Strofinai gli occhi e mi diressi in cucina a piedi scalzi. Dovevo trovare un modo per tirare su Dakota. Era passata una settimana da quando è tornata a casa in lacrime, e anche se cerca di far finta di niente, si vede che si è spenta.

Mi misi all’opera e preparai una abbondante colazione. Pancakes, the, toast, uova.

A piccoli passi mi diressi verso camera sua. La raggiunsi sul letto e la scossi dolcemente “Ehi, Kota” le sussurrai, invogliandola a svegliarsi. Lei strizzò gli occhi e mi guardò assonnata.

“Ho preparato la colazione. Vieni?”

“Non ho fame” borbottò, coprendosi la testa con le coperte.

“Kota, devi mangiare” continuai apprensivamente.

La sentii sbuffare e si alzò irritata. “Perché non potete semplicemente lasciarmi vivere?!” esordì nervosa, alzando le braccia al cielo  e andandosene. Scossi il capo e la seguii.

Si sedette scompostamente sulla sedia e fissò il cibo in tavola con un broncio. “Io non la mangio tutta questa roba” borbottò. Alzai gli occhi al cielo e mi misi vicino a lei.

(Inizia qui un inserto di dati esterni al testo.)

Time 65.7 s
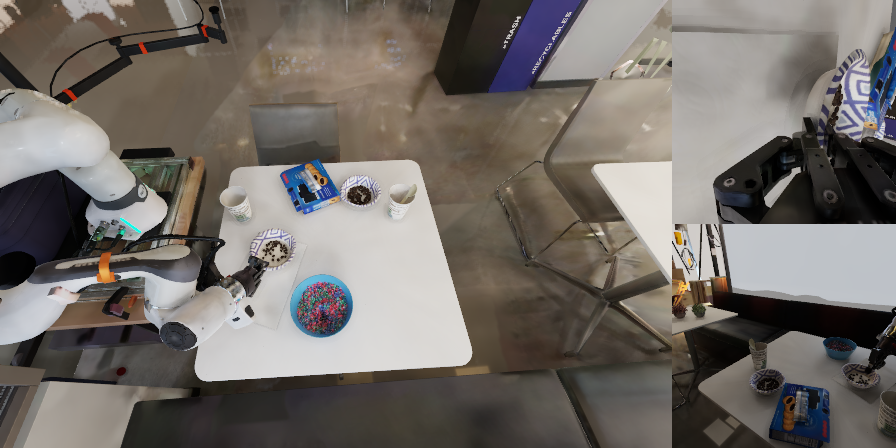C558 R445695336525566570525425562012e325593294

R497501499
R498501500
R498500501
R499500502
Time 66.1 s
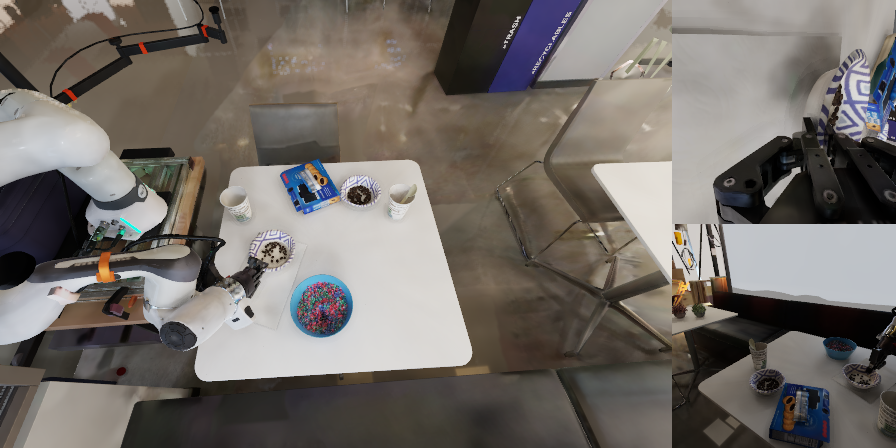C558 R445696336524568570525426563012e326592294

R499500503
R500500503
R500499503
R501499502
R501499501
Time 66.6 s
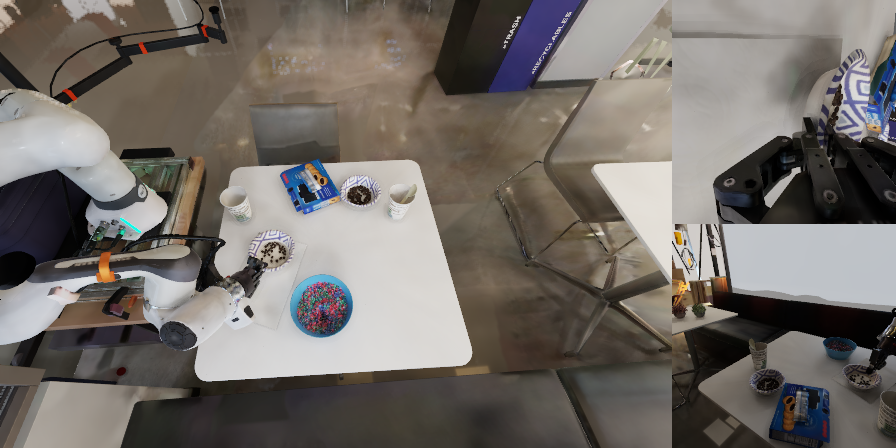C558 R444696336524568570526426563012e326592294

“Mangia quello che ti senti” le dissi pazientemente. Mi travolse con i suoi occhioni blu e sospirò. “Grazie. Per tutto quello che stai facendo.” Ammise, prendendo la forchetta e riempiendosi il piatto. La abbracciai lievemente. “Io vado a cambiarmi, devo andare a fare la spesa. Ti va di venire con me?” la incoraggia. Lei alzò semplicemente le spalle “Non so.”

Le sorrisi e tornai in camera. Presi un maglioncino verde, dei leggins scuri dall’armadio e scovai un paio di stivaletti da sotto il letto e mi cambiai. Anche se eravamo a metà gennaio, faceva ancora molto freddo. Sentii improvvisamente la sensazione che mi stessi dimenticando qualcosa, ma mi tolsi immediatamente quel pensiero dalla testa. Ci avrei pensato dopo.

“Allora bellezza, hai deciso?” chiesi pimpante, dopo essere tornata da Dakota. Improvvisai una treccia laterale con le dita e mi guardai intorno in cerca di un elastico.

“Non chiamarmi così per favore, mi ricordi Tris” sgranò gli occhi e si portò una mano alla fronte, riordinando il disordine in cucina. Risi leggermente.

“Dai, vai a cambiarti” praticamente la mandai via da lì.

Trovai l’elastico e mi legai i capelli. Sentii il mio cellulare squillare, e mi misi a cercarlo come una furia. Frugai nella borsa appesa in corridoio e controllai in salotto. Niente. Lo trovai sul comodino accanto al mio letto solo dopo che aveva finito di squillare.

Sbloccai il telefono e lo schermo si illuminò. Una chiamata persa:Sconosciuto.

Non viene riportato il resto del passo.